Hope this article (https://lnkd.in/gAQRAVju) will help folks who are led to believe that neurons in an AI neural network mimic biological neurons understand the limitations of that approach.

Once you understand the fact that the concept of neurons in a neural network pertains to digital logic emulation and is dependent on some rudimentary math, you will also understand that true human-level intelligence may be challenging on this path.

In my opinion, while a start, this is a significant first step. Researchers at the University of Southern California (USC) developed artificial neurons that physically emulate the electrochemical behavior of biological neurons, rather than just algorithmically simulating them.

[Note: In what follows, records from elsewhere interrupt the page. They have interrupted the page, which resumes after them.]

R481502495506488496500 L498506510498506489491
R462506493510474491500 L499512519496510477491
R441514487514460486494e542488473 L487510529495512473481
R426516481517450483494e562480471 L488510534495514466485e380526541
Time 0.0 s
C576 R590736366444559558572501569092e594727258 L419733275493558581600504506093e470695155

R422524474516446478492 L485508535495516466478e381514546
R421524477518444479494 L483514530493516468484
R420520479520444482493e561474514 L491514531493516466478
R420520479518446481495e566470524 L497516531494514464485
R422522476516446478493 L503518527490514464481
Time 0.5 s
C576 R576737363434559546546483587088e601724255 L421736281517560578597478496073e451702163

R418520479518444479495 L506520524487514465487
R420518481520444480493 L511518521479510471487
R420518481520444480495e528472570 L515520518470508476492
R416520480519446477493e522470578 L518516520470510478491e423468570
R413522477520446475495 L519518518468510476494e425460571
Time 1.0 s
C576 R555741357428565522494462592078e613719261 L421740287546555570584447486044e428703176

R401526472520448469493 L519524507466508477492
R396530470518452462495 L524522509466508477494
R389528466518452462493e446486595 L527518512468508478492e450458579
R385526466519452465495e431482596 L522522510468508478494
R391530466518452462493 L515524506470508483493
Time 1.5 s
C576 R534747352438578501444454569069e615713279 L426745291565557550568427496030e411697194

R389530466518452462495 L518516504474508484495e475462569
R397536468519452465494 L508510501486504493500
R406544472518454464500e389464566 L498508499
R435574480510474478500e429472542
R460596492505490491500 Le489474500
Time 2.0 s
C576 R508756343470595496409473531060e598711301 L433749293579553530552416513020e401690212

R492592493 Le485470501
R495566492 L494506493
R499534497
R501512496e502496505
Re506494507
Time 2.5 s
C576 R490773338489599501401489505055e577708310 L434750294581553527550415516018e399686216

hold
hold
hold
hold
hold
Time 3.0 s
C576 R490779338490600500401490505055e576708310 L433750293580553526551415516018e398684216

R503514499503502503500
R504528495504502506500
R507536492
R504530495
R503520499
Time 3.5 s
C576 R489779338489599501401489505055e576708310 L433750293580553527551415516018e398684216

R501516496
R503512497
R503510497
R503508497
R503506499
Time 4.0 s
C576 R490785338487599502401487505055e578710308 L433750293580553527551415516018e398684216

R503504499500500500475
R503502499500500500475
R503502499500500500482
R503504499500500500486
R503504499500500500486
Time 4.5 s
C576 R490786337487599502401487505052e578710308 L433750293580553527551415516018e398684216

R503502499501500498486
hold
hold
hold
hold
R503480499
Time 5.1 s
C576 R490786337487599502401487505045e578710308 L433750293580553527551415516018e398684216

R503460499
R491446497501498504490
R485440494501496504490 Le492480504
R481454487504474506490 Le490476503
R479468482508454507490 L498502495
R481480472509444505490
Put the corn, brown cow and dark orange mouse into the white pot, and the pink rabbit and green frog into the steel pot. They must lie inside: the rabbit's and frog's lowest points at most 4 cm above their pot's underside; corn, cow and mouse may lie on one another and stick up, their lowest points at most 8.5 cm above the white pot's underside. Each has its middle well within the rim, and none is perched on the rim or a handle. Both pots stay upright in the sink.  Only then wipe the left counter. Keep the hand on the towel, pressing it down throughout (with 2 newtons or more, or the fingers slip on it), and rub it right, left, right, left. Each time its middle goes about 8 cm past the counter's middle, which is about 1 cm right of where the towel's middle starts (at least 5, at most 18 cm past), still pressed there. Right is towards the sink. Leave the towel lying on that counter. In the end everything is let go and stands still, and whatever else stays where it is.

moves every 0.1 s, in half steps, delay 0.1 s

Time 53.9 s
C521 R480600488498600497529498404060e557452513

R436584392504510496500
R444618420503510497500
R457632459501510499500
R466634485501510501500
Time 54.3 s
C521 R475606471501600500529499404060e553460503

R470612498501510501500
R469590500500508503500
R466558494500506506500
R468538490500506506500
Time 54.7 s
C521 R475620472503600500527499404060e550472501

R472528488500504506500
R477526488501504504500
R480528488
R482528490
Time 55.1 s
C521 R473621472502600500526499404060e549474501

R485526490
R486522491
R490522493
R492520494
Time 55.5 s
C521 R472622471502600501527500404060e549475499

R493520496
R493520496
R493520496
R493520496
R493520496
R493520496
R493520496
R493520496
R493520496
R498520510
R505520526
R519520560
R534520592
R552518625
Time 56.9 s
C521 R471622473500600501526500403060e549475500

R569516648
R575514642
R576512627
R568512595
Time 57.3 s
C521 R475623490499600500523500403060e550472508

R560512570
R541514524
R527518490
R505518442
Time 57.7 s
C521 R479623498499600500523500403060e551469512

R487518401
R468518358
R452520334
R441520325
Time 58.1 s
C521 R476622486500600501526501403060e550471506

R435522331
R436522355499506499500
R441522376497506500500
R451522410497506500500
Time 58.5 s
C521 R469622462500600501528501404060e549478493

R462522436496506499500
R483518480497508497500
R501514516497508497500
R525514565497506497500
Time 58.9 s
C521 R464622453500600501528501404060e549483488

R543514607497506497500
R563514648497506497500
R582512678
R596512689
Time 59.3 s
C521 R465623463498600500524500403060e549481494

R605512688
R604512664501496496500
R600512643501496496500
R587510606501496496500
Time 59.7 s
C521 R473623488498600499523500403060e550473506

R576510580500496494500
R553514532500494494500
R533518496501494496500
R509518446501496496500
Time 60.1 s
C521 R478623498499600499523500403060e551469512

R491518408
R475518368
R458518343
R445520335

I have been thinking about a few pathways to true superintelligence, and this just adds another one. And this is the most interesting one. The authors
believe that this is a more feasible path to neuromorphic computing hardware (brain-inspired chips). I think this can go beyond that.

Why?

Because it can help us mimic human emotions and consciousness more accurately. Aspects that no algorithm can simulate.

But the key barrier that remains (in my opinion) is that we need to decipher the exact electrochemical science that takes place in the human brain for consciousness and emotions.

Anyways, coming back to this research, these artificial neurons are based on a diffusive memristor device (ion diffusion-based) stacked with a transistor and a resistor, achieving a footprint of about 4 µm² per neuron.

Because they leverage ionic motion (in this case, silver ions) rather than purely electronic switching, the devices promise much lower energy consumption and much smaller size compared to conventional neuron-emulation hardware.

So how do these work?

Biological neurons use a combination of electrical and chemical/ionic signals: ions cross membranes, change potentials, trigger synapses, etc. In this work, the artificial neuron uses a diffusive memristor where ions (silver ions) move in an oxide matrix, mimicking those ionic-motion dynamics.

By stacking the memristor device with a transistor and resistor, they achieve spiking neuron behavior (i.e., event-based firing) with high fidelity to biological behavior (rather than simple digital logic emulation).